Let’s read the long poem further, and discuss what makes this a great poem. It is not an epic; it is a lyric in an epical length. It is not a play, but it reads like a play. Still, you could enjoy reading it as a poem, rather than as a play. One of the reasons may be because of the use of language, as well as because of much of the imagination that the poem stirs in our mind’s eye.
Lecture 10
It is well known that W.B. Yeats has wanted to be a painter, as his father John or his younger brother Jack. As a failed painter Yeats is a great words painter. As painter poet he is different from other poets who make use of words as images or pictures. He has hardly used words to paint in his poetry, which is exemplified by his poem, “The Muncipal Gallery Revisited.” Also, this poem is different from the so-called ekphrasis poems. Each person that shows up in the poem is depicted as the essence of the person as person. There hardly appears any embellishment. He differs totally from Shakespeare in this respect. I wonder if we could call Yeats a Romantic in this poem at all? “Long-legged Fly” is anther example of this characteristic.
Lecture 11
John Constable is the greatest landscape painter of England. Maybe J.M.W.
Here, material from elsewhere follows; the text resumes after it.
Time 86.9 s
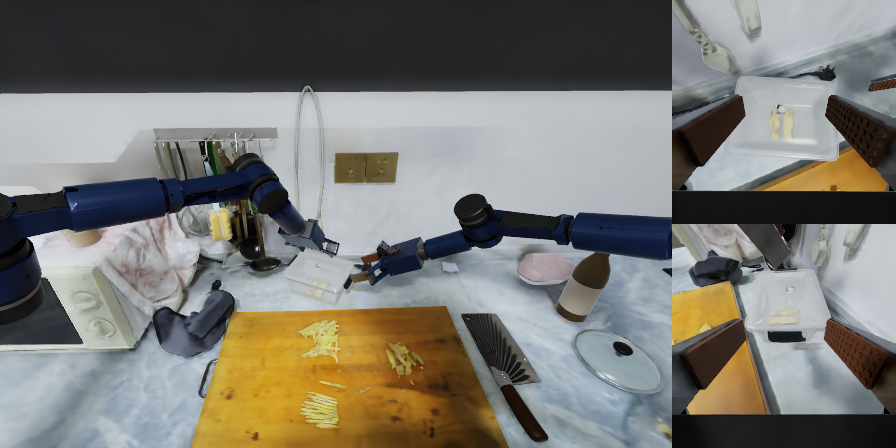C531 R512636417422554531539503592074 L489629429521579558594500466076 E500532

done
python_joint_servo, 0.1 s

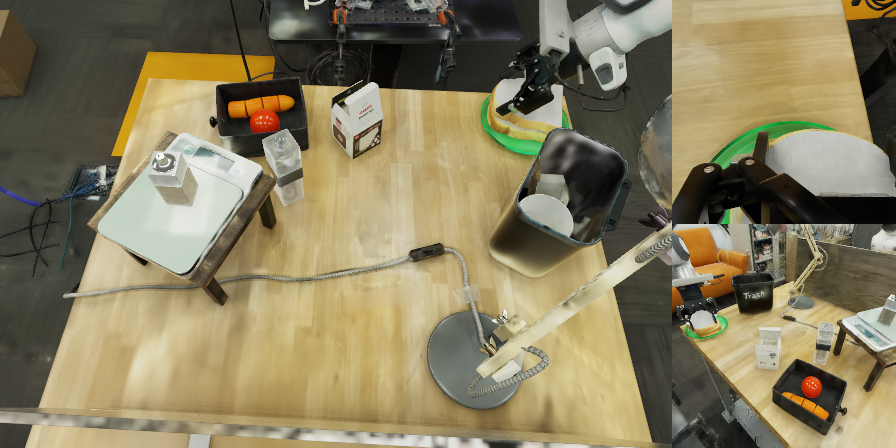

Turner is the only rival of his. David Sylvester is a great art critic who is able to say what he says. Turner has contributed to a new art movement of the world, by turning in his last years to the light in painting, and eventually helping to create Impressionistic and abstract painting. Constable is no less important, as Sylvester says:
Wordsworth is limpid, reflective, precisely evocative of the joy or panic the poet has experienced in the face of given phenomena and of the mark this has left upon him; he essentially talks about the phenomena, does not re-create their substance, does not make them immediate. Constable’s paintings are congested, packed with sensation, are among the most physically immediate pictures ever painted: they take us there. (260)
That is to say, Constable is to me father of Modernist painting, including Expressionism and action painting.
Lecture 12
Cy Twombly is like Picasso, after Picasso. He takes everything and turns it into his own painting, which is an amazing ability. Today we are going to read David Sylvester’s essay, “Twombly,” which is about Twombly’s sculpture. When you look at his sculptures, it may be confusing and you may be unable to think what to think. Art is convention: art is what we have learned to look at. Sylvester is capable of giving us both history of art and new intuition. On finishing reading his essay we are ready to read any Cy Twomblys. Let’s go read his essay.
Lecture 13
This is the last lecture this semester. We have covered Synge, Dickens, Shakespeare, Yeats, Constable, and Twombly: they probably are the best of writers so far and the best of artists so far. Work is not in a vacuum: it’s in society, language, art, nature, man, intellect, feeling, emotion, thinking. Reading it enriches humanity.
Twombly’s painting is a result of a long history of art, and if you understand all before him, you can understand and even appreciate his art. It is one of the reasons that art collectors pay so much for his painting. Is it simply an act of investment to make money? I don’t think so.